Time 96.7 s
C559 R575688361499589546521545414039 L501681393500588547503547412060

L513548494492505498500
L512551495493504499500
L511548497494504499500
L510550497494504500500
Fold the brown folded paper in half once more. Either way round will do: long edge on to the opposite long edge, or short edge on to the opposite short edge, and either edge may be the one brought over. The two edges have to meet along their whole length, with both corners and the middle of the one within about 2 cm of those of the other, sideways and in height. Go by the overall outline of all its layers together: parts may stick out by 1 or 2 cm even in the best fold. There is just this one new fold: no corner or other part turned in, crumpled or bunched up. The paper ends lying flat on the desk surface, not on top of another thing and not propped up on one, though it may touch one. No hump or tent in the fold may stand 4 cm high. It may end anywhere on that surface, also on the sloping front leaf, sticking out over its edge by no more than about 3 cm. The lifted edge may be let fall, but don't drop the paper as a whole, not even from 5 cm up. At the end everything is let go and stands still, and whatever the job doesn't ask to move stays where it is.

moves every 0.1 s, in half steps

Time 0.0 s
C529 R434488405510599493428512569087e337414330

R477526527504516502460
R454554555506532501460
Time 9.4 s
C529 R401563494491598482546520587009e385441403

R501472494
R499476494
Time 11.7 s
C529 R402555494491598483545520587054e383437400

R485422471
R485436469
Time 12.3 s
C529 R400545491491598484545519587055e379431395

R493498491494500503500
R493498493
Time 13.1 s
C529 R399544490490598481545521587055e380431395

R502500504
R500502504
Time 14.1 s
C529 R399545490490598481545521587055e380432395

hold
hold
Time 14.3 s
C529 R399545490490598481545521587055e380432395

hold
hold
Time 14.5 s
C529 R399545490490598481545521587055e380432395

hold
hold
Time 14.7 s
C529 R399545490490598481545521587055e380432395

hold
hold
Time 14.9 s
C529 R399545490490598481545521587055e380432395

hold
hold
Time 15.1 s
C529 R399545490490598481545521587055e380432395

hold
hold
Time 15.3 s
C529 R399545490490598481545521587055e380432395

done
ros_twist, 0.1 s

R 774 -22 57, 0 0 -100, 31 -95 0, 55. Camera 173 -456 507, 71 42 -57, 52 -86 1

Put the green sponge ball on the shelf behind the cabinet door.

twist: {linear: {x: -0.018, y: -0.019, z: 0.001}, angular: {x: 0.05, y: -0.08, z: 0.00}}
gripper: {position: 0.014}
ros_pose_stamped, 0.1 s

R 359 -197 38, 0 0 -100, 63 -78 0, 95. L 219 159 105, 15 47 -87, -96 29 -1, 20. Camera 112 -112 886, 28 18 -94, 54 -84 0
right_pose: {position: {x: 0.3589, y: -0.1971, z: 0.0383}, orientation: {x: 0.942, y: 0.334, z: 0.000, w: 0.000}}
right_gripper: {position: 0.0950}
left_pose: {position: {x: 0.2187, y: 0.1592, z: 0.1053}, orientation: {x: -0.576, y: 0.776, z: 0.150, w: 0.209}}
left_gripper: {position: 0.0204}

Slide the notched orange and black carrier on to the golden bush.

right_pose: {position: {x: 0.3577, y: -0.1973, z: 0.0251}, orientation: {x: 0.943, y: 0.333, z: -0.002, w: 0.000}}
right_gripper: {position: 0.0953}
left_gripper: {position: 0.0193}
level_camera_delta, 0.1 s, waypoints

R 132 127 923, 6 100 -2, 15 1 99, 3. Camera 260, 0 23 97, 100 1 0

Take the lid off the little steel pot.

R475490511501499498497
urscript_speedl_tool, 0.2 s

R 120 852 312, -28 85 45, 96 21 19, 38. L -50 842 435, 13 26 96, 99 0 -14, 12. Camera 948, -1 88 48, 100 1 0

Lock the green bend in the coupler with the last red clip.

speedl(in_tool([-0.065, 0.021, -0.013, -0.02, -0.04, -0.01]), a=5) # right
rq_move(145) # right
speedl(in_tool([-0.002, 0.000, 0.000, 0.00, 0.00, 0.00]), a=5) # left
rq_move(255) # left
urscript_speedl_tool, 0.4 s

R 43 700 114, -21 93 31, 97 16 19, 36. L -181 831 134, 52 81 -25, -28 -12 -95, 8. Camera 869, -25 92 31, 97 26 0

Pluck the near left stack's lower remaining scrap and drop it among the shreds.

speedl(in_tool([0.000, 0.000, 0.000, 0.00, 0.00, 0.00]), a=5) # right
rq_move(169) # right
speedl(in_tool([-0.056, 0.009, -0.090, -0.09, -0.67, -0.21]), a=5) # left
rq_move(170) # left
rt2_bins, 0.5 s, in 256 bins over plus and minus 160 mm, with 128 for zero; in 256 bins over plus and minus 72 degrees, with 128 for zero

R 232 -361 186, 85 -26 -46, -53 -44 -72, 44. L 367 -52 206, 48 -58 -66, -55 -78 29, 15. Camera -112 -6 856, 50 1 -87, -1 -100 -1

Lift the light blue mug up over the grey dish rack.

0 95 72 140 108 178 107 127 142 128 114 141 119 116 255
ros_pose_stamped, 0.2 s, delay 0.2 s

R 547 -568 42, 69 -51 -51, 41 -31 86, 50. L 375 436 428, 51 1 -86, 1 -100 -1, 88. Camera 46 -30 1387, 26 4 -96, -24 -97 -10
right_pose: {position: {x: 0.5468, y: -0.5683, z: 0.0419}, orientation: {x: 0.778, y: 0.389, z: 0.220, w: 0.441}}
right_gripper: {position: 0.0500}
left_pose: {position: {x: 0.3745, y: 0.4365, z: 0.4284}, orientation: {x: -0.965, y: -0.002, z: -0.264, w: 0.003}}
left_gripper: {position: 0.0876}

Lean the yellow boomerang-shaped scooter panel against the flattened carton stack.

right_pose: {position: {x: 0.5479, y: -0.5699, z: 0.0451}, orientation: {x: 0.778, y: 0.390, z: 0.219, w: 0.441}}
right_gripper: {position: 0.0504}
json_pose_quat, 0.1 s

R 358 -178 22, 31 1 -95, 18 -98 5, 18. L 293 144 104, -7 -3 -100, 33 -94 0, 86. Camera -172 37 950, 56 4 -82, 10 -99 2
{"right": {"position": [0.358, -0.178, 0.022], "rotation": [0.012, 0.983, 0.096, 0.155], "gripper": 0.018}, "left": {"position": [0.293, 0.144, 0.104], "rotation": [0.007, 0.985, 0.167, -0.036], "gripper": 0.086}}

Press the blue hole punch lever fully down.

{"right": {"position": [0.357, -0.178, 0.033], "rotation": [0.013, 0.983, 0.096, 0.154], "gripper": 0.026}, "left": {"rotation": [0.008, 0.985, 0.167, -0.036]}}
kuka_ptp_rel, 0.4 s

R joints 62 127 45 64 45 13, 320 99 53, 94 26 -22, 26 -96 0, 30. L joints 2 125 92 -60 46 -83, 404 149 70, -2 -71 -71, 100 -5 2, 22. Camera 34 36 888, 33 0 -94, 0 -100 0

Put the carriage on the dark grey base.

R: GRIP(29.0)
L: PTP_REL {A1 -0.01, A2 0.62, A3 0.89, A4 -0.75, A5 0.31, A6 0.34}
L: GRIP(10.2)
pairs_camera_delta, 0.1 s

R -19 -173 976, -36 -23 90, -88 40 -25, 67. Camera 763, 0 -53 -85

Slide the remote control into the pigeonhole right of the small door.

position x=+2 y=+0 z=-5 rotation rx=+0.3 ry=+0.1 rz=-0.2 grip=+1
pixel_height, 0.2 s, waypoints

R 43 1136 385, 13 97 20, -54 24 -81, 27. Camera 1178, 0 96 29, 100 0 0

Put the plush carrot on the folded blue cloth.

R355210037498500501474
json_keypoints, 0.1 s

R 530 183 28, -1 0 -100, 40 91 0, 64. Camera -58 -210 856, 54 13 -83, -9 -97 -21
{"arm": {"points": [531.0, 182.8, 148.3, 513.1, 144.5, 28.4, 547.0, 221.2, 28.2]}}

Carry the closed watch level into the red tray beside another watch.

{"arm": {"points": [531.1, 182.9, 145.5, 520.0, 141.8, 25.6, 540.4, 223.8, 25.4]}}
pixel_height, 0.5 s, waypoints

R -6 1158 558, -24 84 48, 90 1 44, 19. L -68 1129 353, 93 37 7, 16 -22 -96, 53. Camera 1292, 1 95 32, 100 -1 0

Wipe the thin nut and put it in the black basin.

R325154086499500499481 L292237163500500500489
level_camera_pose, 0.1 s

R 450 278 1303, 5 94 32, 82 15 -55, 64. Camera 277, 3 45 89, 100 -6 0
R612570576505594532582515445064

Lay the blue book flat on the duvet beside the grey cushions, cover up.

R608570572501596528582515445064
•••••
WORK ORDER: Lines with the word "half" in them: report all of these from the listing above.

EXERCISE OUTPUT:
Fold the brown folded paper in half once more. Either way round will do: long edge on to the opposite long edge, or short edge on to the opposite short edge, and either edge may be the one brought over. The two edges have to meet along their whole length, with both corners and the middle of the one within about 2 cm of those of the other, sideways and in height. Go by the overall outline of all its layers together: parts may stick out by 1 or 2 cm even in the best fold. There is just this one new fold: no corner or other part turned in, crumpled or bunched up. The paper ends lying flat on the desk surface, not on top of another thing and not propped up on one, though it may touch one. No hump or tent in the fold may stand 4 cm high. It may end anywhere on that surface, also on the sloping front leaf, sticking out over its edge by no more than about 3 cm. The lifted edge may be let fall, but don't drop the paper as a whole, not even from 5 cm up. At the end everything is let go and stands still, and whatever the job doesn't ask to move stays where it is.
moves every 0.1 s, in half steps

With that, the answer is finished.